Monday, July 11, 2011

The Master's Tools

The prevalence of HIV/AIDS in South Africa is alarming. While a few people close to me are HIV+, and I somewhat consider myself a queer health and sex educator, I've never been in a space full of so many HIV+ children. We visited a community project that provides meals, services, and a space to HIV+ children, many of whom are either orphans or in the foster system because their parents have died. The project was headed by a mix of people including local community folks and two Americans.

As soon as we entered the church where the center is currently operating out of, a few of the children climbed up a few of our waists, some what begging to be held. We tried to hoola-hoop a bit and then the children were told to go outside and play. We did not know they were all HIV+ until one of the staff members, one of the American women who work there, began to explain the project to us. My immediate thought was, wow. How can so many children be HIV+ in a relatively small area? Wouldn't anyone who knows they're positive want to do everything in their power to ensure their children aren't? Aren't prenatal drugs that can be taken to prevent transmission from mother to child available everywhere?

Well the answer is, no they're not. Healthcare and health education are not so readily available or financially accessible. I have to admit, I was angry. Not at anyone in particular, but at all the broken systems that had lead up to this situation. I tried to focus on the positive aspects of the project. The participants are given whole meals every weekday and taken on different trips. The younger children have a group of people roughly their age to play with everyday. But the teenagers were distant and stayed indoors. I wondered if the program was to provide a safe space for HIV+ youth, or to keep them away from others. The gates surrounding the gravel playground took on a malicious connotation.

Wednesday, July 6, 2011

Greetings From...SOUTH AFRICA!

Hello Not Your Average Feminist readers! As some of you may or may not know, I'll be spending the next month in South Africa! This trip is a blessing and a privilege, and I can not wait to share some of my experiences with you all. Luckily for me, there is a journaling component to the course I'm taking, so I decided to share my entries on NYAF. Most of my writing will revolve around issues of race, gender and queerness, but expect some random observations and tidbits as well.

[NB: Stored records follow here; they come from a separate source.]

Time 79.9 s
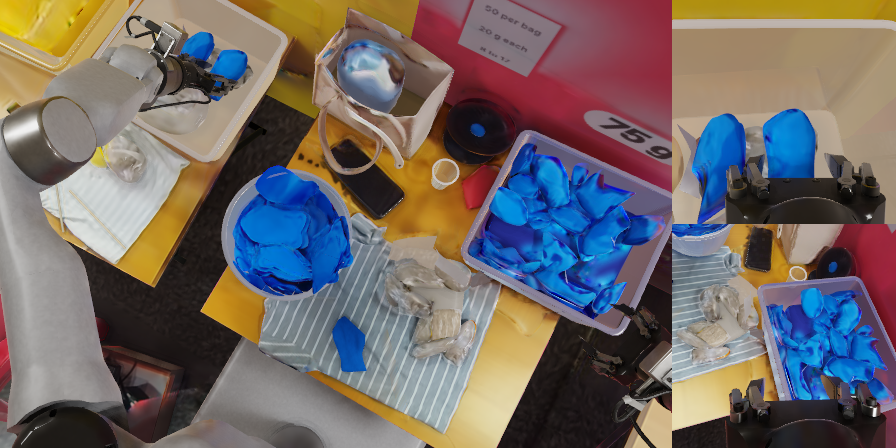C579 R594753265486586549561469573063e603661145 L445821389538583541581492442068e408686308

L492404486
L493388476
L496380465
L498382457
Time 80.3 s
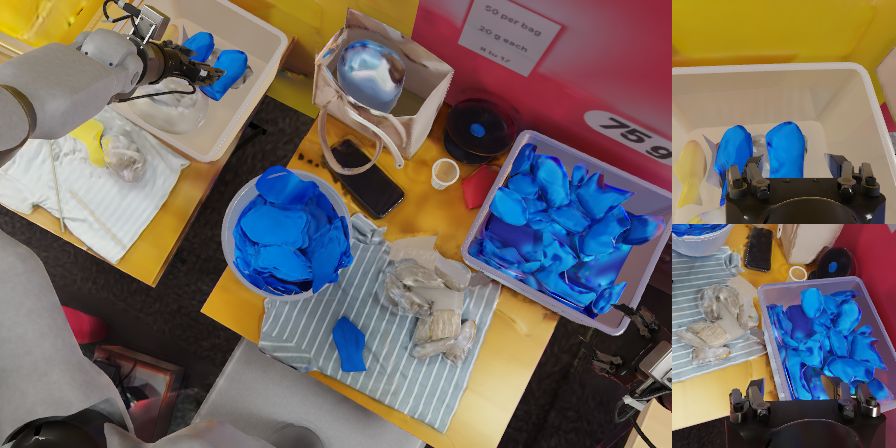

I suppose a good place to start would be with what I expected South Africa would be like. When I was younger, I had a single narrative of “Africa.” I put Africa in quotations because Africa was always referred to as though it was one country with uniform experiences. It was almost always spoken about in relation to other countries rather than as a continent with multiple countries. For instance, I learned about the Slavery from Africa, Roman Empire and Africa, England and Africa, Belgium and Africa, France and Africa. The list can go on and on. Before high school, my education had painted a bleak desert-like place full of tribal customs and half-dressed warriors.

What is most disturbing about this experience is that the majority of my classmates identified as Black. But even as I sat and listened to the history of slavery vs. immigration, I always wondered when African identity became African American identity. Other stories of peoples immigrating to the United States spoke of pride and holding onto one's ethnic identity and cultural traditions. But African people, once again African as a collective rather than as individual nations, were just in the States and only had a place in the retelling of the Civil War and the Civil Rights Movement. Now some folks, like myself, identified as Caribbean and not African American, but even African diaspora was never discussed.